Tudo indica, no entanto, que este roteiro macabro ainda está longe da solução definitiva. Quando a notícia é boa, e nos convida a celebrar a vida e a ciência, até o mais maconheiro dos santos desconfia. Afinal, vivemos no Brasil, onde o obscurantismo não dá trégua. Como era de se esperar, os setores mais reacionários da nossa política fizeram o diabo para vetar o projeto. Apelaram, como de hábito, para a indústria da boataria e para o terrorismo verbal. Para esses, o projeto de lei (por certo um projeto comunista) terá o condão de liberar o uso recreativo da maconha, uma droga do demônio, pesadíssima, que é porta de entrada para a delinquência e necessariamente fará com que o Brasil se torne um antro de banditismo, viadagem e pouca vergonha. O resultado, sempre segundo os fanáticos da burrice e do atraso, é que nossos filhos estarão todos estirados nas calçadas e fumando crack sessenta dias corridos após o primeiro cigarro alucinógeno. Benza-Deus.

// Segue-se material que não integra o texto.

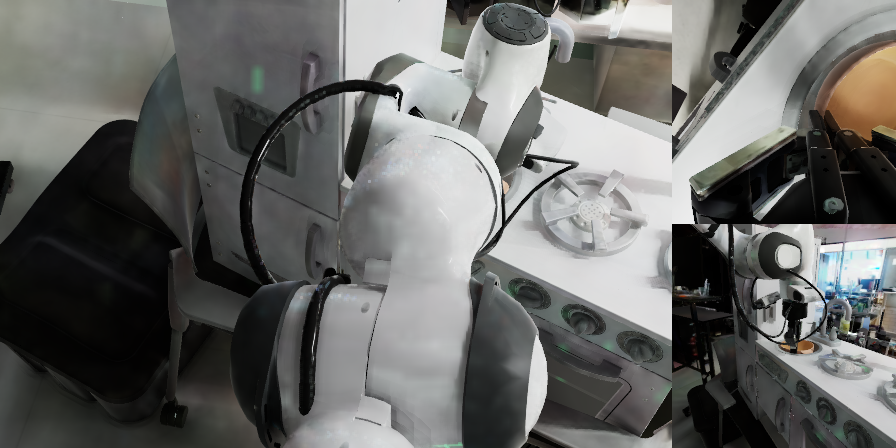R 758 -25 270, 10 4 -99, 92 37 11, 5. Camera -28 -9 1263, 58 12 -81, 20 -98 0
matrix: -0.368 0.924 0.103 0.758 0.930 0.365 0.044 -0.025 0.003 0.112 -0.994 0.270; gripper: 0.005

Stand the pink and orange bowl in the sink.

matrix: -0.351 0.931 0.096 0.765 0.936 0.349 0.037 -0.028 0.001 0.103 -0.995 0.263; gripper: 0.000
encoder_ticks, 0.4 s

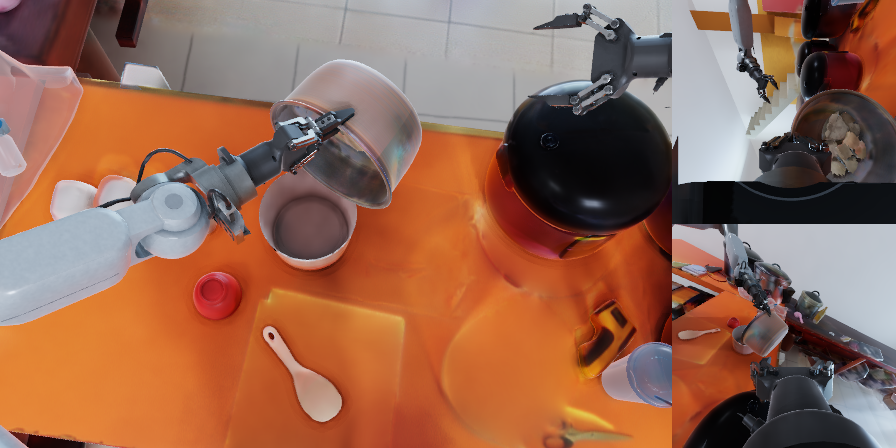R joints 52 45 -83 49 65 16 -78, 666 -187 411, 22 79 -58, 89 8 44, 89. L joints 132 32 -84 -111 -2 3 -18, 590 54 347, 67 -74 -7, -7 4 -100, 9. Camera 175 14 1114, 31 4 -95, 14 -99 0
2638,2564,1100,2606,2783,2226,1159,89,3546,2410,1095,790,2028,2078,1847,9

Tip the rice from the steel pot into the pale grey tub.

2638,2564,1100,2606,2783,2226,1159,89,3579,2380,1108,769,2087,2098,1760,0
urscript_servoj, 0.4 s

Neste contexto, era de se esperar que a disputa na comissão fosse apertada. A votação terminou em 17 x 17 e foi desempatada pelo relator. Embora sua aprovação fosse suficiente para que o projeto seguisse imediatamente para o Senado, a base governista (leia-se conservadora) já declarou que vai exigir a ratificação em plenário - uma estratégia excepcional muito parecida com pedir recontagem de votos, entende? Por fim, Jair Messias Bolsonaro, o ungido, mito entre todos os mitos e sabe-tudo da medicina e da saúde pública, já prometeu que vetará o projeto.

Essa gente - gente? - tem um projeto de país. É claro que tem. E esse projeto de país é coerente com o projeto de país de quem defende tratamento precoce para a Covid à base de cloroquina e ivermectina, recusa ofertas de vacina, aposta em imunização de rebanho, despreza o uso de máscaras, promove aglomerações e defende a abertura total do comércio, das escolas e das fronteiras. E viva a Copa América!